Muito se tem discutido acerca dos limites da adesão à Ata pelo Carona.

O TCU em recente decisão, no AC 1487/07 – Plenário assim disciplinou levantando a necessidade de revisão do entendimento do referido benefício concedido pela Lei à Administração Pública:

“(...) Entendo na mesma linha defendida pelo Ministério Público, que o Decreto n.° 3931/2001 não se mostra incompatível com a Lei n.° 8666/93 no que tange à utilização do registro de preços tanto para serviços como para compras. Ademais, o art. 11 da Lei n.° 10520/2002 admite a utilização do sistema de registro de preços previsto no art. 15 da Lei de Licitações nas contratações de bens e serviços comuns. (...)
(...) Diferente é a situação da adesão ilimitada a atas por parte de outros órgãos. Quanto a essa possibilidade não regulamentada pelo Decreto n.° 3931/2001 comungo o entendimento da unidade técnica e do Ministério Público que essa fragilidade do sistema afronta os princípios da competição e da igualdade de condição entre os licitantes. (“...)”

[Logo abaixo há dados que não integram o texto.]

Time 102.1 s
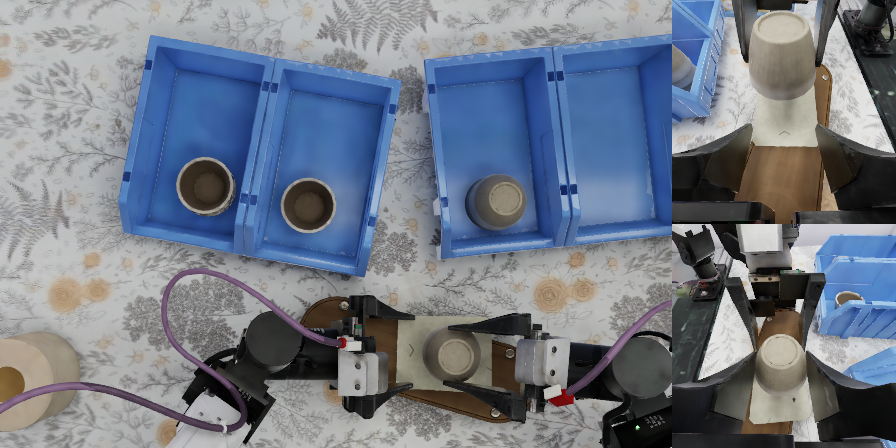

Com o entendimento acima esposado, determinou o Egrégio Tribunal de Contas da União no já mencionado AC 1487/2007 – Plenário:

“(...) 9.2. determinar ao Ministério do Planejamento Orçamento e Gestão que: (...)
9.2.2. adote providências com vistas a reavaliação das regras atualmente estabelecidas para o registro de preços no Decreto n.° 3931/2001, de forma a estabelecer limites para a adesão a registro de preços realizados por outros órgãos e entidades, visando preservar os princípios da competição, da igualdade de condições entre os licitantes e da busca da maior vantagem para a Administração Pública, tendo em vista que as regras atuais permitem a indesejável situação de adesão ilimitada a atas em vigor desvirtuando as finalidades buscadas por essa sistemática, tal como a hipótese mencionada no Relatório e Voto que fundamentam este Acórdão; (...)”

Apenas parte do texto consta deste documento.